Today, the industry has far more acreage in the reserve than it did at the beginning of Trump’s first term, and Conoco has already broken ground on Willow, the first step in expanding into the rest of the NPR-A. For his part, Trump now has an even more nakedly transactional relationship with fossil fuel magnates. As he sought to raise money for his campaign, he told a group of oil and gas industry executives that in exchange for $1 billion, he would happily do their bidding. This would mean, among other actions, slashing the environmental protections put in place under Biden and expanding drilling on federal lands, including in Alaska. Trump’s vision of the North Slope as one giant oil farm will guide federal policy in the region.
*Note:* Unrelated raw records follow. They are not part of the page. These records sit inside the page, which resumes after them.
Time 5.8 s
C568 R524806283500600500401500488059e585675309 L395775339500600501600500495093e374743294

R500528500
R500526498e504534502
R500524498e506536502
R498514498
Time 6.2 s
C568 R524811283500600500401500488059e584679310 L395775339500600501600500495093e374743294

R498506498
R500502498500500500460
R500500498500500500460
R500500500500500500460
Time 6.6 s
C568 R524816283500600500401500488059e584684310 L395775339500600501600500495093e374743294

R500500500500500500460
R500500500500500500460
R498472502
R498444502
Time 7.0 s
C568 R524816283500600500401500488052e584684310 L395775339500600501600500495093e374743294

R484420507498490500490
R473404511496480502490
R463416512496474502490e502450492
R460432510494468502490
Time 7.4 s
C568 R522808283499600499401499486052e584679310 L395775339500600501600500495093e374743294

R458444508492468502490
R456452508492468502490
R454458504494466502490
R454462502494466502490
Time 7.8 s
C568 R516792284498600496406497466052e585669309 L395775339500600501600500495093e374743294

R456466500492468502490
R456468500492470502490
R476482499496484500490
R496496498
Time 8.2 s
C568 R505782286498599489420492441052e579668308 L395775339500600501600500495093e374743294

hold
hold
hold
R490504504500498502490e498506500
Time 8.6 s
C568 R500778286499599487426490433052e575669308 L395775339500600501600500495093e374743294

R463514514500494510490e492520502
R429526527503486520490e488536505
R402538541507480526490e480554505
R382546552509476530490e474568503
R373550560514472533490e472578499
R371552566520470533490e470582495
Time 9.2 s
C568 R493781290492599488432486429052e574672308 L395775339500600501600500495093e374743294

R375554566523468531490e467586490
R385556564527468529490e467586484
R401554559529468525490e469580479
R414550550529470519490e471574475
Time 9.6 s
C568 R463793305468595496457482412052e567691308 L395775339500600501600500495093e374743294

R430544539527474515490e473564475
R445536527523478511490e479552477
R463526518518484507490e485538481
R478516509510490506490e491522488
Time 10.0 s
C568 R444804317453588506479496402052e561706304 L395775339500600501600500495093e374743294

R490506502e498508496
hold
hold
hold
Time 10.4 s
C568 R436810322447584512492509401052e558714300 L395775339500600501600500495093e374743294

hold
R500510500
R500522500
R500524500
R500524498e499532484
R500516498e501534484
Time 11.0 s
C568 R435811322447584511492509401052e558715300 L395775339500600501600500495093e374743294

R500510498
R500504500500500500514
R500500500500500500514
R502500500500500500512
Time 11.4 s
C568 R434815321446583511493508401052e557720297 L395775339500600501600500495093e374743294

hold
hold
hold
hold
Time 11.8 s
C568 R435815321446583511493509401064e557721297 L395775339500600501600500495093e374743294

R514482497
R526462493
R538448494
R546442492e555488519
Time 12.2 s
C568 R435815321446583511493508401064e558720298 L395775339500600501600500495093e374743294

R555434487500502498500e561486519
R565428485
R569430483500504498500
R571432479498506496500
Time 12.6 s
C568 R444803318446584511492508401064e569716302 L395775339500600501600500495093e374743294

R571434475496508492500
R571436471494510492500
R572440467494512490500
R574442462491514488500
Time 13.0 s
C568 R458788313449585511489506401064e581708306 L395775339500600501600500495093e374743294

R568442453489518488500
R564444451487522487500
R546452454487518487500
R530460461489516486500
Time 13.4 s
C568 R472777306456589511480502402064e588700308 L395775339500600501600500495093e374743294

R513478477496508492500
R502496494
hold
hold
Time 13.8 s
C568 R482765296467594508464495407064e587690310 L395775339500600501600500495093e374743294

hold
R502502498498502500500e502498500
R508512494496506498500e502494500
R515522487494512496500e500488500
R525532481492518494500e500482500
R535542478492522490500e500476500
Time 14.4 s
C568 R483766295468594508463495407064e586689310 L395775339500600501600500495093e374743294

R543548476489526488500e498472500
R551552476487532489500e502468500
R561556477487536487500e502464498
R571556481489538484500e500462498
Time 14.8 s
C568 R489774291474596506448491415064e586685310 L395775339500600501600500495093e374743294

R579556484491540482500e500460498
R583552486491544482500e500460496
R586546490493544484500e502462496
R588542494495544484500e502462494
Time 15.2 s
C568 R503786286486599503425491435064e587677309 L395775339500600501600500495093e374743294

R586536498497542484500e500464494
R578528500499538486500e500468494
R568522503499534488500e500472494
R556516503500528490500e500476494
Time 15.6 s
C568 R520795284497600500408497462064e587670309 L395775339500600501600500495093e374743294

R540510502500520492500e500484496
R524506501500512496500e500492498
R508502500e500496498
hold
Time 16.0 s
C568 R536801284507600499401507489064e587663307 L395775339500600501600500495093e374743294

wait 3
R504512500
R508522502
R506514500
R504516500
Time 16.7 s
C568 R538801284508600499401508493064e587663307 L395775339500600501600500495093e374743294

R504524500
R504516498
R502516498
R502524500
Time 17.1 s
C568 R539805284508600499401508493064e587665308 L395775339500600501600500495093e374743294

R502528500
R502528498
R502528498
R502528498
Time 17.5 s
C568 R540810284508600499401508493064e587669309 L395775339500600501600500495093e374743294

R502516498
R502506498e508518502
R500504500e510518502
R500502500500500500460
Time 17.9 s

Environmental organizations say they are ready to oppose the Trump agenda. “On the one hand, we’ve done it before. We have a playbook,” said Kristen Miller, executive director of the Alaska Wilderness League, referring to the organization’s efforts to push back against the incoming administration’s policies. The Alaska Wilderness League and partners, including the Sierra Club, will likely lean heavily into litigation to prevent or stall additional drilling. “On the other hand, it’s a little scary how different it might be,” Miller continued.
During Trump’s first term, environmentalists’ efforts to stymie development were largely successful in part because the Trump administration was careless and sloppy in its policymaking. “He didn’t get a lot accomplished in our world, at the end of the day, in his first term,” Miller said. “We’re going to do everything we can to make sure that’s the case again.”
Whether those defensive measures will be as effective a second time around is unclear, as the Trump operation appears to be better organized now. At the very least, this much is apparent: During a moment of great ecological destabilization, Trump 2.0 could radically reshape one of the last truly wild landscapes in North America.